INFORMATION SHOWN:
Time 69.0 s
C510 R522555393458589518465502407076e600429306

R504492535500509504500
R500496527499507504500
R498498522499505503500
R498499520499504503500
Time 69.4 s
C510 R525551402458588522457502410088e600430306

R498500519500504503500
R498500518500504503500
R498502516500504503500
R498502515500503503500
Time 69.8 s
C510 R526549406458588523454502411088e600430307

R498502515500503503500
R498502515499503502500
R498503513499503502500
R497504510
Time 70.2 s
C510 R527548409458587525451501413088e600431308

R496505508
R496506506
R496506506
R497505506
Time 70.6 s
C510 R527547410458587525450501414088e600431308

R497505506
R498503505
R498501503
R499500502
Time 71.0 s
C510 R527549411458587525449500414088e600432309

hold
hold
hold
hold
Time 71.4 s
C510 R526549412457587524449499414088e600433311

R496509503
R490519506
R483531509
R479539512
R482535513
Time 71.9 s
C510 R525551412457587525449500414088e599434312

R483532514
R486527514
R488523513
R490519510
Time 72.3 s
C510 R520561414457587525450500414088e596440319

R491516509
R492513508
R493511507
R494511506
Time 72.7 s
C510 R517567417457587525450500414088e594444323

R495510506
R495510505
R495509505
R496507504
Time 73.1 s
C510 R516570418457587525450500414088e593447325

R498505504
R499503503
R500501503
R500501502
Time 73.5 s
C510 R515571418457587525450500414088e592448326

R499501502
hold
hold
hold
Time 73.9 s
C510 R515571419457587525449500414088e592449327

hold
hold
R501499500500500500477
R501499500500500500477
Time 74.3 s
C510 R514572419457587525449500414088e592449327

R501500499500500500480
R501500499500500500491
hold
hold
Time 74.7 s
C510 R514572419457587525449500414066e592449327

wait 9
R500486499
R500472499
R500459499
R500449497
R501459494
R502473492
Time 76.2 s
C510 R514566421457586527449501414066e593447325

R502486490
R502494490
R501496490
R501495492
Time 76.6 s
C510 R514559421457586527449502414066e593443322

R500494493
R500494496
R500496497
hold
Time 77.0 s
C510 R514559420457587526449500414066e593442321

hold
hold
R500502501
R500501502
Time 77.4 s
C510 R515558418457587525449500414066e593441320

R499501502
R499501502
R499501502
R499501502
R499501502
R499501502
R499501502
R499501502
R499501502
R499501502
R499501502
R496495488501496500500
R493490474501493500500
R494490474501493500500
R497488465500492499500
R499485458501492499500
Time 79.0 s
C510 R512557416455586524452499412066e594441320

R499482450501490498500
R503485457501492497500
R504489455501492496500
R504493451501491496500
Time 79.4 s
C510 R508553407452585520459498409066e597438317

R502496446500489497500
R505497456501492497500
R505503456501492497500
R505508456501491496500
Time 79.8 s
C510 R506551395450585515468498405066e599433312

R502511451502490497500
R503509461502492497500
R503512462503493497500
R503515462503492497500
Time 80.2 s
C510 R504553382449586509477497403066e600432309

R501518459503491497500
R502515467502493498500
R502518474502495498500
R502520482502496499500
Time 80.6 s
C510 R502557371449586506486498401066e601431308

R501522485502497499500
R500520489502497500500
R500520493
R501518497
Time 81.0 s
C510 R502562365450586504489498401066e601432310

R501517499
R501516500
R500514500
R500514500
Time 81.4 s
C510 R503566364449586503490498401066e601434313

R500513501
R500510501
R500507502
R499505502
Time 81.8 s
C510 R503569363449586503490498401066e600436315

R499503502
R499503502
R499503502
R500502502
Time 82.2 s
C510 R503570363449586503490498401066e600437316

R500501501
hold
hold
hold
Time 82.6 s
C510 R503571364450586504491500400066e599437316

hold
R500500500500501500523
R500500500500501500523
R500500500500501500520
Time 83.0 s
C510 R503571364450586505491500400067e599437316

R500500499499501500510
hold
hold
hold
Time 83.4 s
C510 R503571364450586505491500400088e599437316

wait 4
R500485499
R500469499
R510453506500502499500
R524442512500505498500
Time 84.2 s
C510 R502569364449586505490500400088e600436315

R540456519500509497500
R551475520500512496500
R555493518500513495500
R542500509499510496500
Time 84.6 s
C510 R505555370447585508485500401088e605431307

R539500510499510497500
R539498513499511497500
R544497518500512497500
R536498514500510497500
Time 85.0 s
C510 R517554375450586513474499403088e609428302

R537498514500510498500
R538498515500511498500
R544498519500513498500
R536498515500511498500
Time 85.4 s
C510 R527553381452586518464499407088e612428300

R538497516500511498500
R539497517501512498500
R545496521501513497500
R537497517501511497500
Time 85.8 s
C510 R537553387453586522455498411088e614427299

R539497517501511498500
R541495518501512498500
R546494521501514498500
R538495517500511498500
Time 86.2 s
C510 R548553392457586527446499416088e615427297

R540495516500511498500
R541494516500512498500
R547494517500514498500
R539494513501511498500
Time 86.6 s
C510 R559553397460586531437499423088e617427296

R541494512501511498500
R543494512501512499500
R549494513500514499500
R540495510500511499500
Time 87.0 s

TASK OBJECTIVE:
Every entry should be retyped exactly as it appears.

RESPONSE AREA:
Time 69.0 s
C510 R522555393458589518465502407076e600429306

R504492535500509504500
R500496527499507504500
R498498522499505503500
R498499520499504503500
Time 69.4 s
C510 R525551402458588522457502410088e600430306

R498500519500504503500
R498500518500504503500
R498502516500504503500
R498502515500503503500
Time 69.8 s
C510 R526549406458588523454502411088e600430307

R498502515500503503500
R498502515499503502500
R498503513499503502500
R497504510
Time 70.2 s
C510 R527548409458587525451501413088e600431308

R496505508
R496506506
R496506506
R497505506
Time 70.6 s
C510 R527547410458587525450501414088e600431308

R497505506
R498503505
R498501503
R499500502
Time 71.0 s
C510 R527549411458587525449500414088e600432309

hold
hold
hold
hold
Time 71.4 s
C510 R526549412457587524449499414088e600433311

R496509503
R490519506
R483531509
R479539512
R482535513
Time 71.9 s
C510 R525551412457587525449500414088e599434312

R483532514
R486527514
R488523513
R490519510
Time 72.3 s
C510 R520561414457587525450500414088e596440319

R491516509
R492513508
R493511507
R494511506
Time 72.7 s
C510 R517567417457587525450500414088e594444323

R495510506
R495510505
R495509505
R496507504
Time 73.1 s
C510 R516570418457587525450500414088e593447325

R498505504
R499503503
R500501503
R500501502
Time 73.5 s
C510 R515571418457587525450500414088e592448326

R499501502
hold
hold
hold
Time 73.9 s
C510 R515571419457587525449500414088e592449327

hold
hold
R501499500500500500477
R501499500500500500477
Time 74.3 s
C510 R514572419457587525449500414088e592449327

R501500499500500500480
R501500499500500500491
hold
hold
Time 74.7 s
C510 R514572419457587525449500414066e592449327

wait 9
R500486499
R500472499
R500459499
R500449497
R501459494
R502473492
Time 76.2 s
C510 R514566421457586527449501414066e593447325

R502486490
R502494490
R501496490
R501495492
Time 76.6 s
C510 R514559421457586527449502414066e593443322

R500494493
R500494496
R500496497
hold
Time 77.0 s
C510 R514559420457587526449500414066e593442321

hold
hold
R500502501
R500501502
Time 77.4 s
C510 R515558418457587525449500414066e593441320

R499501502
R499501502
R499501502
R499501502
R499501502
R499501502
R499501502
R499501502
R499501502
R499501502
R499501502
R496495488501496500500
R493490474501493500500
R494490474501493500500
R497488465500492499500
R499485458501492499500
Time 79.0 s
C510 R512557416455586524452499412066e594441320

R499482450501490498500
R503485457501492497500
R504489455501492496500
R504493451501491496500
Time 79.4 s
C510 R508553407452585520459498409066e597438317

R502496446500489497500
R505497456501492497500
R505503456501492497500
R505508456501491496500
Time 79.8 s
C510 R506551395450585515468498405066e599433312

R502511451502490497500
R503509461502492497500
R503512462503493497500
R503515462503492497500
Time 80.2 s
C510 R504553382449586509477497403066e600432309

R501518459503491497500
R502515467502493498500
R502518474502495498500
R502520482502496499500
Time 80.6 s
C510 R502557371449586506486498401066e601431308

R501522485502497499500
R500520489502497500500
R500520493
R501518497
Time 81.0 s
C510 R502562365450586504489498401066e601432310

R501517499
R501516500
R500514500
R500514500
Time 81.4 s
C510 R503566364449586503490498401066e601434313

R500513501
R500510501
R500507502
R499505502
Time 81.8 s
C510 R503569363449586503490498401066e600436315

R499503502
R499503502
R499503502
R500502502
Time 82.2 s
C510 R503570363449586503490498401066e600437316

R500501501
hold
hold
hold
Time 82.6 s
C510 R503571364450586504491500400066e599437316

hold
R500500500500501500523
R500500500500501500523
R500500500500501500520
Time 83.0 s
C510 R503571364450586505491500400067e599437316

R500500499499501500510
hold
hold
hold
Time 83.4 s
C510 R503571364450586505491500400088e599437316

wait 4
R500485499
R500469499
R510453506500502499500
R524442512500505498500
Time 84.2 s
C510 R502569364449586505490500400088e600436315

R540456519500509497500
R551475520500512496500
R555493518500513495500
R542500509499510496500
Time 84.6 s
C510 R505555370447585508485500401088e605431307

R539500510499510497500
R539498513499511497500
R544497518500512497500
R536498514500510497500
Time 85.0 s
C510 R517554375450586513474499403088e609428302

R537498514500510498500
R538498515500511498500
R544498519500513498500
R536498515500511498500
Time 85.4 s
C510 R527553381452586518464499407088e612428300

R538497516500511498500
R539497517501512498500
R545496521501513497500
R537497517501511497500
Time 85.8 s
C510 R537553387453586522455498411088e614427299

R539497517501511498500
R541495518501512498500
R546494521501514498500
R538495517500511498500
Time 86.2 s
C510 R548553392457586527446499416088e615427297

R540495516500511498500
R541494516500512498500
R547494517500514498500
R539494513501511498500
Time 86.6 s
C510 R559553397460586531437499423088e617427296

R541494512501511498500
R543494512501512499500
R549494513500514499500
R540495510500511499500
Time 87.0 s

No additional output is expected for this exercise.